All that first winter Jud wandered, bemused by the artificial summer’s warmth. The sun warmed and blinded him; his trouser cuffs were always wet from the constant sprays that moistened the neat lawns—a reminder that he was living in the desert of Southern California. He was like a man awakening from the sleep of a long illness, and all of California was a warm, safe sanitarium in which he convalesced.
“How do you like that?” Harold murmured as he and his wife were undressing for bed. “After what that boy’s been through he still has all this ambition, energy.”

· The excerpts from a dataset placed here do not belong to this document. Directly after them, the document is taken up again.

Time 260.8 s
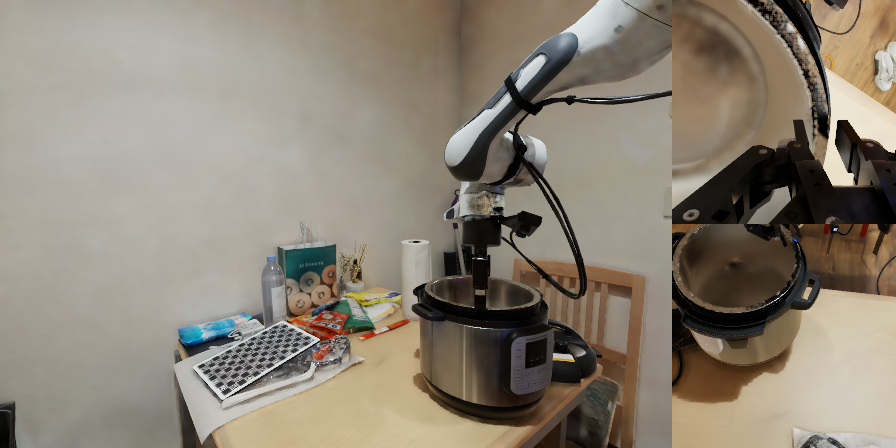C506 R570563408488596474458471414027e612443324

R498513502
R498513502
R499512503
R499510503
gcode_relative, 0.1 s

Manya melted into her faded white nightgown. Harold sat on the edge of the bed, wearing his underwear. He knocked his pipe ashes into the bedside ash tray.
“What I mean is when he told me about getting this job at the Chateau Marmont up on Sunset—delivering papers and breakfast trays in the morning and helping out after school—Christ, he had the kind of enthusiasm you expect from a kid who’s been protected all his life.”
Manya was silent.
“I mean, can you remember when even I had that excitement about things?”
“Yes,” Manya said. “The last girl. The one who kept calling you at home.”
“Oh, Christ, are you still on that?”
He was not annoyed. He seemed rather pleased as he stretched out on the bed.
“Jud’s been here a year and he still comes down every Saturday to the Exchange. I’ll swear—the way he stares at everything, the display cases, the diamond cutters, the salesmen, he’s taking it all in for some reason of his own.”